METODOLOGI PENELITIAN Metode yang digunakan dalam penelitian ini adalah metode eksperimen dengan dua kelompok eksperimen. Kelompok eksperimen pertama diberi perlakuan dengan metode pembelajaran CC, sedangkan kelompok kedua diberi perlakuan dengan metode pembelajaran MFI. Sebelum proses belajar mengajar dimulai diberikan tes kemampuan analisis dan tes logika berpikir. Dari data hasil tes, siswa dibagi menjadi dua kategori, yaitu siswa dengan kemampuan analisis tinggi dan rendah dan siswa dengan logika berpikir tinggi dan rendah. Pada saat siswa melakukan praktikum dilakukan penilaian psikomotor dan setelah proses pembelajaran selesai dilakukan penilaian prestasi belajar untuk ranah kognitif dan afektif serta pengukuran keterampilan berpikir tingkat tinggi (HOTS). Desain faktorial penelitian ini adalah 2 x 2 x 2. Populasi dalam penelitian ini adalah siswa kelas XII SMA N 1 Karanganyar Tahun Pelajaran 2011/2012. Teknik pengambilan sampel yang digunakan adalah cluster random sampling. Variabel Bebas adalah metode pembelajaran.Variabel moderator adalah kemampuan analisis dan logika berpikir. Variabel terikat adalah prestasi kognitif dan HOTS. Variabel metode pembelajaran berupa metode CC dan MFI berskala nominal. Variabel kemampuan analisis dan logika berpikir berskala pengukuran ordinal. Adapun sumber data penelitian ini disusun relevan dengan variabel penelitian dan metode pengumpulan data. Instrumen yang digunakan untuk SEMINAR NASIONAL PENDIDIKAN STKIP SURYA -----------------------------------------------Tangerang, 15 Februari 2014
285
ISBN : 978 – 602 – 14432 – 2 – 4 pengambilan data prestasi belajar ranah kognitif, kemampuan analisis, kemampuan logika berpikir dan higher order thinking skills (HOTS) berupa tes. Sedangkan untuk mengukur prestasi ranah afektif siswa menggunakan angket dan prestasi ranah psikomotor menggunakan lembar observasi yang dilengkapi rubrik penilaian. Instrumen yang akan digunakan dalam suatu penelitian yang baik adalah sudah diuji validitas maupun reliabilitasnya, sehingga instrumen yang baik harus valid dan reliabel.

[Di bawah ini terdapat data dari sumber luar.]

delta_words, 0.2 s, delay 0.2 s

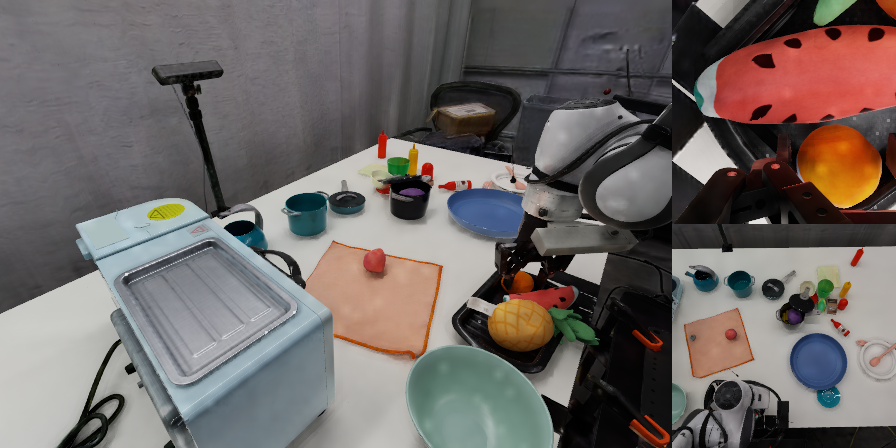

Oleh karena itu, sebelum instrumen itu digunakan maka perlu diujicobakan terlebih dahulu untuk mengetahui validitas dan reliabilitasnya. Untuk instrumen angket afektif dan HOTS akan diuji validitas dan reliabilitasnya, sedangkan untuk tes prestasi kognitif digunakan juga uji validitas, reliabilitas, taraf kesukaran dan uji daya pembedanya. Sedangkan instrumen pada variabel moderator, untuk menjamin validitas isi instrumen dilakukan dengan menyusun kisi-kisi dan mendiskusikannya dengan ahli terkait kesesuaian teori yang dijadikan sebagai acuan dengan komponen dan indikator item yang akan diujikan. Instrumen diujikan langsung pada sampel untuk mengetahui apakah instrumen yang disusun sudah bisa mengkategorikan sampel (tinggi-rendah). Hasil validasi isi, konsep dan empiris (menggunakan rumus point biserial untuk soal pilihan ganda, rumus product moment untuk soal uraian dan angket) masing-masing: 1) prestasi belajar kognitif terdiri dari 25 soal pilihan ganda, 2) prestasi afektif berupa angket 40 item, 3) HOTS berisi 4 soal uraian dan 4) lembar observasi yang terdiri dari 14 item penilaian. Teknik analisis data dengan melakukan uji prasyarat analisis terlebih dahulu yaitu uji normalitas dan homogenitas. Taraf signifikansi (α) yang digunakan 0,05. Pengujian hipotesis pada penelitian ini menggunakan Multivariate Analysis of Variance (Manova). Statistik uji yang digunakan adalah Multivariat Analysis Of Variance (Manova) yaitu dengan Uji Pillai-Bartlett Trace (Singgih Santoso, 2010:45).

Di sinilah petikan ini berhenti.